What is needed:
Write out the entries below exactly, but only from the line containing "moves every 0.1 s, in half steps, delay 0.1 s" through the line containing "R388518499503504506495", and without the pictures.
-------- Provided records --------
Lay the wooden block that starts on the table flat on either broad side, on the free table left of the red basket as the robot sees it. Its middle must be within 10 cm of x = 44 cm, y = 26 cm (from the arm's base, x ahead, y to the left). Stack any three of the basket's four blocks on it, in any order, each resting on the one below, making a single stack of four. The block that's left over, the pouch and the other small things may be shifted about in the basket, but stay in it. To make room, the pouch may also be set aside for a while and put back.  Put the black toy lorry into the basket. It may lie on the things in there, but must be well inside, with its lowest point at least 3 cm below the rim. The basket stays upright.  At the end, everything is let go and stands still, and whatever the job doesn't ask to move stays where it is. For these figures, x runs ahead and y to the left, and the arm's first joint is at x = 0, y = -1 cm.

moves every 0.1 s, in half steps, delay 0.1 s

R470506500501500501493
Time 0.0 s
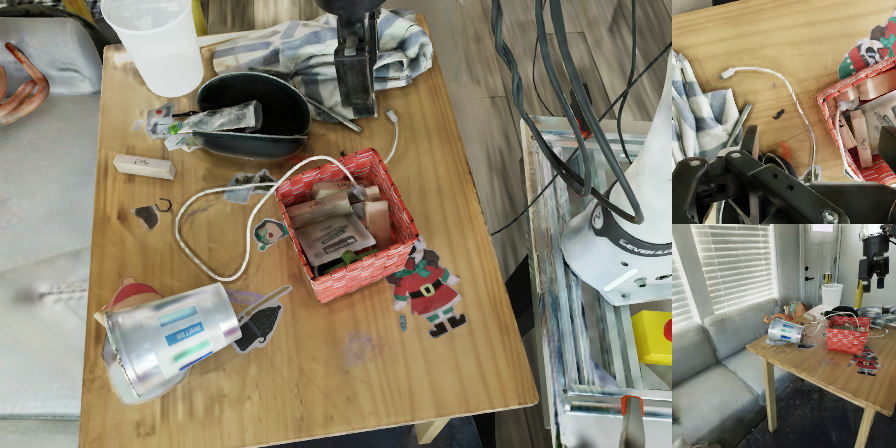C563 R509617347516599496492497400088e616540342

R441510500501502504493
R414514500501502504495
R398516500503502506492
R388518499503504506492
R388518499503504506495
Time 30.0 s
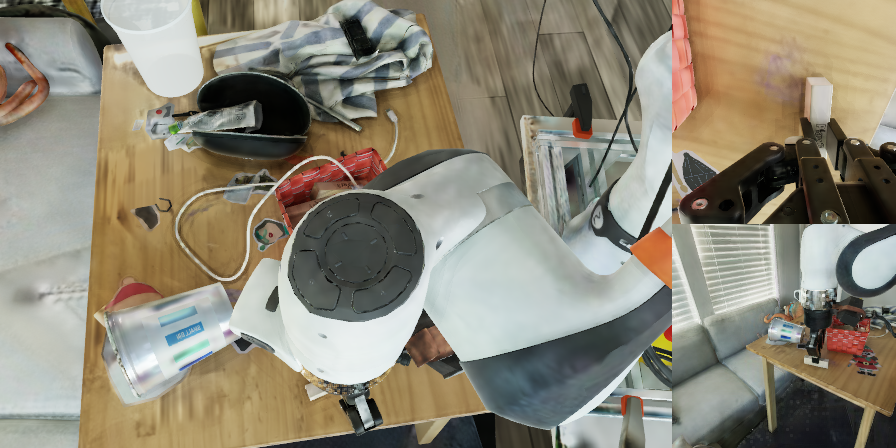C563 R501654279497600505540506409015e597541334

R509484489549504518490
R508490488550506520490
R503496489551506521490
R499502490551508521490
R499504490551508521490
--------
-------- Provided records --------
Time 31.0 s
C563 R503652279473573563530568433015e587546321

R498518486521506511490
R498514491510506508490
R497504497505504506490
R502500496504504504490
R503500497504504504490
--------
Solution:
moves every 0.1 s, in half steps, delay 0.1 s

R470506500501500501493
Time 0.0 s
C563 R509617347516599496492497400088e616540342

R441510500501502504493
R414514500501502504495
R398516500503502506492
R388518499503504506492
R388518499503504506495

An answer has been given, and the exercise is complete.